Amphilophus zaliosus Breeding Guide
How to breed the Arrow cichlid (Amphilophus zaliosus), a slender, critically endangered Lake Apoyo crater endemic and biparental substrate-spawner.
Overview
Amphilophus zaliosus, the arrow cichlid, is an elongate species in the Midas cichlid complex endemic to crater Lake Apoyo in Nicaragua, where it evolved by sympatric speciation alongside several related species. It is assessed as Critically Endangered on the IUCN Red List. As a member of the complex it is a biparental substrate-spawner, and parents have been documented performing brood defence.
Sexing
Species-specific external sexing characters are not well documented in the sources consulted. As with related complex members, males are generally expected to be the larger sex, but reliable sexing of zaliosus is best confirmed by observing spawning behaviour and the ovipositor.
Conditioning
The species reaches about 20 cm and is benthopelagic in its native lake. Conditioning a compatible pair on a varied diet in stable, hard, alkaline water consistent with its crater-lake origin provides the basis for spawning.
Breeding Setup
- Hard, alkaline water in keeping with its Lake Apoyo crater habitat.
- Rockwork and a sand substrate to allow pit-digging and provide spawning surfaces.
- A large tank, given the open-water (benthopelagic) habits of this slender species.
- Note: the arrow cichlid is Critically Endangered, so captive lines should be managed responsibly.

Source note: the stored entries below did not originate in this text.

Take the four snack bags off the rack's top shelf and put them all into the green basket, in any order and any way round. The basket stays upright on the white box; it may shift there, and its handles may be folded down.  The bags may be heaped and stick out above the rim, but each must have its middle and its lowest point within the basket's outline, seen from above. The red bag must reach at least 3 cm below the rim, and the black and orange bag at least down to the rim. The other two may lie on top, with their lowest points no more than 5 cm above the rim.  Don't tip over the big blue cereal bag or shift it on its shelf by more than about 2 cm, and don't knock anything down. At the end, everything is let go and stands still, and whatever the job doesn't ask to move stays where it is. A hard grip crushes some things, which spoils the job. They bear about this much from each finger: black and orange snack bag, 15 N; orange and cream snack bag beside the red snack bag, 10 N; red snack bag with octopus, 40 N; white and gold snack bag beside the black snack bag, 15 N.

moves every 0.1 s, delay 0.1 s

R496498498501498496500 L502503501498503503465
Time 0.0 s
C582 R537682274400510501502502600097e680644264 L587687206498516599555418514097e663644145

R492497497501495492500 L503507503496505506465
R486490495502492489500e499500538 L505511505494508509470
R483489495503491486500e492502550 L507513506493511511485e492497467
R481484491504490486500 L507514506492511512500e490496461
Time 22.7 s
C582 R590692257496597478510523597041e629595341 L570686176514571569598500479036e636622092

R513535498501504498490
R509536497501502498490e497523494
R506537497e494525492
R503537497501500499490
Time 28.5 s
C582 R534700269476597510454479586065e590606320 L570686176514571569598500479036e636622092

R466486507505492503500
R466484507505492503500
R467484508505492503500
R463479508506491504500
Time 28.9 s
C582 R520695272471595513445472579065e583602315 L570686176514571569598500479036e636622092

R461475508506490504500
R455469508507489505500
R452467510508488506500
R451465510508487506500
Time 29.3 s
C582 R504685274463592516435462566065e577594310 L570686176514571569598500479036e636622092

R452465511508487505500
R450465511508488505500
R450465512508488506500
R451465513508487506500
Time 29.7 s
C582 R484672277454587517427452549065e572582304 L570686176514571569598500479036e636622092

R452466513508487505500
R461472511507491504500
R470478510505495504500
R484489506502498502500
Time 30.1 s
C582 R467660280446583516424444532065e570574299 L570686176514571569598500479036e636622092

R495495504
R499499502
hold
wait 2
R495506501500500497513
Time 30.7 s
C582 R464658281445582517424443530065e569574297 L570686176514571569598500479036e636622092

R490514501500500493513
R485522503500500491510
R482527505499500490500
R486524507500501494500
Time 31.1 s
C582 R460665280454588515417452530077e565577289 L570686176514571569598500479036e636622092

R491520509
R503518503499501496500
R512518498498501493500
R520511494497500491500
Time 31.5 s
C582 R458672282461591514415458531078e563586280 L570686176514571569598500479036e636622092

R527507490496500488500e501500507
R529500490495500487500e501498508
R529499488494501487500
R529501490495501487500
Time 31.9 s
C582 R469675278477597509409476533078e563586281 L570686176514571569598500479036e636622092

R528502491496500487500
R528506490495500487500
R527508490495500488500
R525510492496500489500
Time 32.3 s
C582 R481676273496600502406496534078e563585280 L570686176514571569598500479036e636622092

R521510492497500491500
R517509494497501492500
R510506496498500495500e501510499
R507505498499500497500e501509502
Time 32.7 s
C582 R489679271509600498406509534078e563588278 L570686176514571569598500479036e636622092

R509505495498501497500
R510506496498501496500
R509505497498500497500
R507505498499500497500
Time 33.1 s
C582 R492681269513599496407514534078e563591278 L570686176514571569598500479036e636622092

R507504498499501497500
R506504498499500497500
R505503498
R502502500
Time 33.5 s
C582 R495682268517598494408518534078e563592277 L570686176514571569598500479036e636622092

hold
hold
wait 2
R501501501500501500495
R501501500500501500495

Spawning Behavior & Trigger
The arrow cichlid lacks the yellow background typical of many Nicaraguan Amphilophus; its base colour is silver to greenish-grey, and breeding specimens can turn entirely black. As a substrate-spawner, the pair selects and cleans a spawning site; documented brood-defence behaviour confirms active parental guarding.
Egg & Fry Care
Detailed egg counts and fry timelines specific to A. zaliosus are not provided in the sources consulted. As a biparental complex member, both parents guard the eggs and resulting fry; first foods for free-swimming fry are typically brine shrimp nauplii, as for related Amphilophus.
Common Challenges
Because detailed captive-breeding data for this species is limited, this guide is presented partly at the level of the Midas cichlid complex, with an explicit note where species-specific data is lacking. The recorded breeding type is substrate-spawner, matching the biparental substrate-spawning of the complex described by the sources used here.